What the New Star Fox on Switch 2 Actually Is
The new Star Fox Switch 2 game is a full visual and technical remake of the Nintendo 64 space shooter, keeping its core rail-shooting design and level layouts while updating graphics, performance, and multiplayer systems for Nintendo’s latest hardware, so it feels both nostalgically familiar and convincingly modern to returning fans and new players. Based squarely on Star Fox 64, this Star Fox remake launches June 25 as a Nintendo Switch 2 exclusive title, putting it at the front of the Nintendo Switch 2 games lineup. Its campaign still follows Fox McCloud, Falco, Slippy, and Peppy as the Star Fox Mercenary Squad fighting Andross across the Lylat System, but now with 4K-style presentation, online and local co-op, and expanded competitive modes that make an old on-rails shooter feel suited to a connected console era.

Velan Studios Brings Knockout City Experience to a Legacy Series
The biggest surprise behind the Star Fox remake is who is making it. After the latest Nintendo Direct, Velan Studios revealed it is the development team collaborating with Nintendo on Star Fox for Switch 2. Known for Knockout City and the experimental Mario Kart Live: Home Circuit, Velan brings experience with fast, competitive action and custom technology. The studio confirmed that Star Fox runs on its proprietary VIPER engine at 60 FPS with all cinematics rendered in real time, which helps the game look and feel sharper than any earlier entry. This outside partnership hints at a broader Nintendo strategy: trusted external teams handling reinventions of classic series under close supervision. For Star Fox, that collaboration seems to be paying off, with early hands-on impressions describing a game that plays like Star Fox 64 while feeling made for new hardware rather than locked in the past.

From N64 to 4K: How Visual Upgrades Beat Remake Fatigue
At first glance, another Star Fox 64-style outing sounded like remake fatigue. The Switch 2 demo changed that perception. Level layouts, enemy patterns, and even the famous Corneria and Meteos runs are almost one-to-one with the original, yet the 4K-style presentation and widescreen framing give every barrel roll and somersault new impact. Detailed Arwing models with moving panels, realistic shadows stretching over Corneria’s cities, and dense debris fields in Meteos make familiar routes feel fresh. Between missions, longer cutscenes aboard the Great Fox highlight expressive character models and animation that add personality without rewriting the story. According to PCMag’s demo report, the gameplay “still holds up,” so the visual overhaul is not a crutch but an amplifier. The remake works because it respects what already played well and uses Switch 2 power to make that experience look current rather than nostalgic-only.
Co-op, Online Dogfights, and Why the Demo Won Over Skeptics
The Switch 2 demo showed that new modes, not new story, are what modernize Star Fox. Campaign Mode now supports online and local co-op via GameShare, splitting roles between Pilot and Gunner. In practice, one player flies with a single Joy-Con while the other aims using mouse-style controls on the other Joy-Con 2, giving far quicker targeting than steering the ship alone. Challenge Mode adds replayable objectives to cleared stages, extending depth beyond simple score chasing. Classic Versus Mode is gone, but it is replaced by 4v4 online Battle Mode that pits Team Star Fox against Team Star Wolf across three stages, with local and online GameShare support and camera-driven avatars in GameChat. For many skeptical players, these layers made the familiar missions feel new enough to justify another run through Lylat on Switch 2.

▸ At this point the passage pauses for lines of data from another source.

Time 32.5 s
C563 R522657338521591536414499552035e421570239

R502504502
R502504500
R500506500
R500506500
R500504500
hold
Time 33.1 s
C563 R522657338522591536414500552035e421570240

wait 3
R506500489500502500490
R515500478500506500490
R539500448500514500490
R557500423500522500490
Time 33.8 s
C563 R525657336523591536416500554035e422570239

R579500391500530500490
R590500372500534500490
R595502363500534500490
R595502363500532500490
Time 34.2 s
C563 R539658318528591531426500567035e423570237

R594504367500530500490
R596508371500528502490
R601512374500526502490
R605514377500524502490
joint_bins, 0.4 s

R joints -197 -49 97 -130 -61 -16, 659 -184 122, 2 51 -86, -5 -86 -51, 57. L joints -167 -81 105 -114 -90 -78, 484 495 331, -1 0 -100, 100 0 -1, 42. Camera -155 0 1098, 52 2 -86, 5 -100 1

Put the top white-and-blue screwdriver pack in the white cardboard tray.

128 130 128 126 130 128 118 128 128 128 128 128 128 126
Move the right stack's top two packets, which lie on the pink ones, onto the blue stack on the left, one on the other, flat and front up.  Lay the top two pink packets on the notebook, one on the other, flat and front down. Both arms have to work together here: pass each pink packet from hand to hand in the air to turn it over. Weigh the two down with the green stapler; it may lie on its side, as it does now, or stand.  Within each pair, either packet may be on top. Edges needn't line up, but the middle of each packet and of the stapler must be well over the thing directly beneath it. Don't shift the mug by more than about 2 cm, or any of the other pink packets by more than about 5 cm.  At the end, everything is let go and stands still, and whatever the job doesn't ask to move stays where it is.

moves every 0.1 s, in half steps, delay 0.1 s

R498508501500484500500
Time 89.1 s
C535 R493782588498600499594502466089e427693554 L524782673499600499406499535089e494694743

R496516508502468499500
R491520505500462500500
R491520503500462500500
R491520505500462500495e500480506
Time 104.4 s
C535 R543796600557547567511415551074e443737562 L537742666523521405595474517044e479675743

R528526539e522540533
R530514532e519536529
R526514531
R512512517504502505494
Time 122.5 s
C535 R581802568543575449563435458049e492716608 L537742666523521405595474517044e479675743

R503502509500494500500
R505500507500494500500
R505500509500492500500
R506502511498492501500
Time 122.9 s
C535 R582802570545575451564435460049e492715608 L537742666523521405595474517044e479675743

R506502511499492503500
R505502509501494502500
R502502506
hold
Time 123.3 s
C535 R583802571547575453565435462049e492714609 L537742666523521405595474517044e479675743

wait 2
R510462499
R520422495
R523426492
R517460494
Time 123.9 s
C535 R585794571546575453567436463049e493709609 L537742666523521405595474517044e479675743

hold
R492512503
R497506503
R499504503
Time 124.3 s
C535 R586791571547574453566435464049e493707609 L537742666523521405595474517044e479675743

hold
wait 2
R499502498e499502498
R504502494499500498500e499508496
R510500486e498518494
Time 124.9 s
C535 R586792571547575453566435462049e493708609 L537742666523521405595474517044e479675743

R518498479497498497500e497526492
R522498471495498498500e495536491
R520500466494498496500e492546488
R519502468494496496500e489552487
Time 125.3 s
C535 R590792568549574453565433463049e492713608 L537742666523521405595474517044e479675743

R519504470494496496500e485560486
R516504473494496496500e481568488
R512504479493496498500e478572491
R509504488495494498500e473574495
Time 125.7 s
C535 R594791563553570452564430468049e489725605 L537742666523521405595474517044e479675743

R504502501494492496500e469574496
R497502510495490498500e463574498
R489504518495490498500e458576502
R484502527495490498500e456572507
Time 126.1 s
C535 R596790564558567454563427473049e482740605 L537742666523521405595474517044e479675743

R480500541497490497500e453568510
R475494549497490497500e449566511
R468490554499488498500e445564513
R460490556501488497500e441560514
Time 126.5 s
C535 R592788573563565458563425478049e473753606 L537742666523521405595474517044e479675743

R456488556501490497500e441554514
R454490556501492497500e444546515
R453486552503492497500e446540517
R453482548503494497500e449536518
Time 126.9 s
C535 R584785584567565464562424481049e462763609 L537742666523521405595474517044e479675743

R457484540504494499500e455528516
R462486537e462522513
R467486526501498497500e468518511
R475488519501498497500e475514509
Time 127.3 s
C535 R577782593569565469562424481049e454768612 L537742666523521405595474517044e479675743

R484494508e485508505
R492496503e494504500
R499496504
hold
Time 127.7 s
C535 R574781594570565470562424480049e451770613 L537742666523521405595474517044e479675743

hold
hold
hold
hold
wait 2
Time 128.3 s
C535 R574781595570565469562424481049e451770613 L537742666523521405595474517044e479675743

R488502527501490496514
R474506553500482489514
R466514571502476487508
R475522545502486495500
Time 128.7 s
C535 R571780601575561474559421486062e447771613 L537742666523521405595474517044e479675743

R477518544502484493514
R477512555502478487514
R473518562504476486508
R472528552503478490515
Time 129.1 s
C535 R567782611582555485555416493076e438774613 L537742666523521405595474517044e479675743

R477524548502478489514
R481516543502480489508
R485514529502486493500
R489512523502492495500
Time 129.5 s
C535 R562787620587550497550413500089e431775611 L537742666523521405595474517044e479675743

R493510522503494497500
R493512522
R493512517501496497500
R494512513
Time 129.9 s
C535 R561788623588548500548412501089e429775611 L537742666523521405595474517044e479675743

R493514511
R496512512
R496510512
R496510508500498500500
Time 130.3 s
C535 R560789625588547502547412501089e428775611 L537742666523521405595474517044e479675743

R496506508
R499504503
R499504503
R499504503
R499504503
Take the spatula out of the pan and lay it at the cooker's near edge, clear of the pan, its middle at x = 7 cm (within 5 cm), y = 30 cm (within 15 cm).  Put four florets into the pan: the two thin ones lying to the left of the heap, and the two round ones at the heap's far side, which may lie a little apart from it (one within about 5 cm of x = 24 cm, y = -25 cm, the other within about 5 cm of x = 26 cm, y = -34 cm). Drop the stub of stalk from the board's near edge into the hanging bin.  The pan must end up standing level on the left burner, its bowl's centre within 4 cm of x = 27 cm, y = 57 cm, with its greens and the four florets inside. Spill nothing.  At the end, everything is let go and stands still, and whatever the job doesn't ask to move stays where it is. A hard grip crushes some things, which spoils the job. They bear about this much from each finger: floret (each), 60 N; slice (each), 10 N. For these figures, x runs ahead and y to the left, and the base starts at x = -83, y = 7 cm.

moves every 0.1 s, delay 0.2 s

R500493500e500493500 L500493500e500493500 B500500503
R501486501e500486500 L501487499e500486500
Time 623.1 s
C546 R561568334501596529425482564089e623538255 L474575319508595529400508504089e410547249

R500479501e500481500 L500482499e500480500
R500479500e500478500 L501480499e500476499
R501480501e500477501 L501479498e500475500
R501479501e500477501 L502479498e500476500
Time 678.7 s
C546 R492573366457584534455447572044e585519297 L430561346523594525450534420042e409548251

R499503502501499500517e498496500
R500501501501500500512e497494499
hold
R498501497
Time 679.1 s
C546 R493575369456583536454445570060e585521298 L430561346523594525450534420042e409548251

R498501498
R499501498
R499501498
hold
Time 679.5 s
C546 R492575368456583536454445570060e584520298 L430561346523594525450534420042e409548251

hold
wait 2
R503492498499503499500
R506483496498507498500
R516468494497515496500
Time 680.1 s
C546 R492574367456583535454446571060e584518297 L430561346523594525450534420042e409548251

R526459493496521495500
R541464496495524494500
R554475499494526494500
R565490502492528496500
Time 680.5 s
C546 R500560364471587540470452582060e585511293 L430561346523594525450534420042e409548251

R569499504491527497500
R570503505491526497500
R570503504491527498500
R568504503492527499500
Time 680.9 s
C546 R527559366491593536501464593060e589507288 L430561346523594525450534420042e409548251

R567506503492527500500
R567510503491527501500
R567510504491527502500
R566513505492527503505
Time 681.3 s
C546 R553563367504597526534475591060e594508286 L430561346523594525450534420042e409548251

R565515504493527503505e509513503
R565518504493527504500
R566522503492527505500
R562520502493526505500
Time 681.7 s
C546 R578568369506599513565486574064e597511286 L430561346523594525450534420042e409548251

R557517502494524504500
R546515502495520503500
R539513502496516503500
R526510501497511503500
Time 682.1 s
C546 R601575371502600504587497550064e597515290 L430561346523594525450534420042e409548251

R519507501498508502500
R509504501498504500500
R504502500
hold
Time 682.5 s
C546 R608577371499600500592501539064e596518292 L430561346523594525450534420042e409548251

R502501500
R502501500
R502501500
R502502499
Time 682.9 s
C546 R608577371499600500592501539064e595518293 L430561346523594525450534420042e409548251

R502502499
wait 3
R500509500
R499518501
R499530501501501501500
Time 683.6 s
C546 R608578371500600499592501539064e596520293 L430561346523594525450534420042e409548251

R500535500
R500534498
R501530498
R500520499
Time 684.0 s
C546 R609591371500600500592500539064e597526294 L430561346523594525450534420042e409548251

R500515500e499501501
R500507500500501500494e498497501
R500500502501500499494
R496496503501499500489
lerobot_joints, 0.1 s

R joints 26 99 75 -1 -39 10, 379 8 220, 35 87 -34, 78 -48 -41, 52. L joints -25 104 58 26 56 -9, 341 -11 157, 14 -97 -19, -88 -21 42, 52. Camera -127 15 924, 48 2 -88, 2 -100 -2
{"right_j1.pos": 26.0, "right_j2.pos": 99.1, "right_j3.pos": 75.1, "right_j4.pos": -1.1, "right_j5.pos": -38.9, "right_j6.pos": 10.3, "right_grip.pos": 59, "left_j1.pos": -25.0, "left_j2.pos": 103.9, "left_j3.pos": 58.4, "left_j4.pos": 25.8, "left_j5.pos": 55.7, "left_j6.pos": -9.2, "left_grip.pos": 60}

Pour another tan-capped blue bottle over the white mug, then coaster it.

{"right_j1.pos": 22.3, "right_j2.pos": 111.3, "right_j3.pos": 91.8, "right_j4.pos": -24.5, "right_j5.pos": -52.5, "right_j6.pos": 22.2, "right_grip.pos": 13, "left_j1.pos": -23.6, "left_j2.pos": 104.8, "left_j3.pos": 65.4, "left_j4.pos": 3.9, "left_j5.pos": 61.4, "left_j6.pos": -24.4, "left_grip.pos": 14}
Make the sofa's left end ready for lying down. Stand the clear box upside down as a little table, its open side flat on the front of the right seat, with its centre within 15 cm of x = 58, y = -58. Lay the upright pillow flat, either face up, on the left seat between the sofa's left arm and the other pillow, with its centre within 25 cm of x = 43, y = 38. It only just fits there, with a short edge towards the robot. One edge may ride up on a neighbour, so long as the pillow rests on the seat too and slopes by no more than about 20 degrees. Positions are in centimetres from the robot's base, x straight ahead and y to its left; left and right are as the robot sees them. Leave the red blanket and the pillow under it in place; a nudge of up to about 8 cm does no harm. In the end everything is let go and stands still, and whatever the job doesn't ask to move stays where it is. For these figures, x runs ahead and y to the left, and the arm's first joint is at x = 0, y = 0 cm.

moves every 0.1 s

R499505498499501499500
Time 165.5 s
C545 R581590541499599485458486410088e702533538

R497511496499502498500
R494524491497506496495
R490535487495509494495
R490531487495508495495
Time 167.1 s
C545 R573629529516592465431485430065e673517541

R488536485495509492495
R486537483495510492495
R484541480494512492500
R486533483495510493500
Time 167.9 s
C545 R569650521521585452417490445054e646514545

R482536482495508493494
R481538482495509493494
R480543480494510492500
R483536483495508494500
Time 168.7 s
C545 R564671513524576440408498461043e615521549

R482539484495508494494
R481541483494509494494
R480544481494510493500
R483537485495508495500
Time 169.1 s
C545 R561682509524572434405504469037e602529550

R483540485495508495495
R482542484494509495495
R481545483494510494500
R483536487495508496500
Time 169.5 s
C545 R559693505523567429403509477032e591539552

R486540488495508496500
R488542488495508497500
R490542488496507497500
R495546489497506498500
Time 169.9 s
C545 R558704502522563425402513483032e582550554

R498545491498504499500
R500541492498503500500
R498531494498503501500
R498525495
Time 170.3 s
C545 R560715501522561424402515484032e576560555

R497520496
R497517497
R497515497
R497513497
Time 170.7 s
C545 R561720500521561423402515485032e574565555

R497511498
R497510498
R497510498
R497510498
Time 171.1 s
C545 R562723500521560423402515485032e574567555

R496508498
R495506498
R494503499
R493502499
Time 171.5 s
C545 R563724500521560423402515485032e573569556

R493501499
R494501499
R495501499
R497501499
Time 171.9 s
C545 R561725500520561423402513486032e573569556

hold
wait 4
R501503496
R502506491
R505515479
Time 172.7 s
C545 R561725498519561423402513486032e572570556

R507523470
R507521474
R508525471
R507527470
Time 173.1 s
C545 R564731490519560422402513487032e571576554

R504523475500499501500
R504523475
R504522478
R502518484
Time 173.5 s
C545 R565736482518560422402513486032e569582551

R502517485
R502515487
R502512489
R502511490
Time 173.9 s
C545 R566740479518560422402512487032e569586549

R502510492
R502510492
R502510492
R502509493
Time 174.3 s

What Star Fox’s Switch 2 Launch Says About Nintendo’s Strategy
Launching June 25 as a Nintendo exclusive launch window title for Switch 2, Star Fox sends a clear message about Nintendo’s plans for its new console generation. Rather than rushing out experimental reboots, the company is using careful remakes like this Star Fox project to keep classic brands active while the hardware finds its footing. The game shows how conservative design can coexist with meaningful modernization: Star Fox 64’s core survives intact, but 60 FPS performance, online systems, and GameShare support make it feel like a native Nintendo Switch 2 game instead of a nostalgia port. Velan’s involvement also suggests Nintendo is more willing to enlist external teams with proven technical chops to refresh older series. If this approach holds, Star Fox’s success could open the door for more legacy franchises to return in forms that look forward as much as they look back.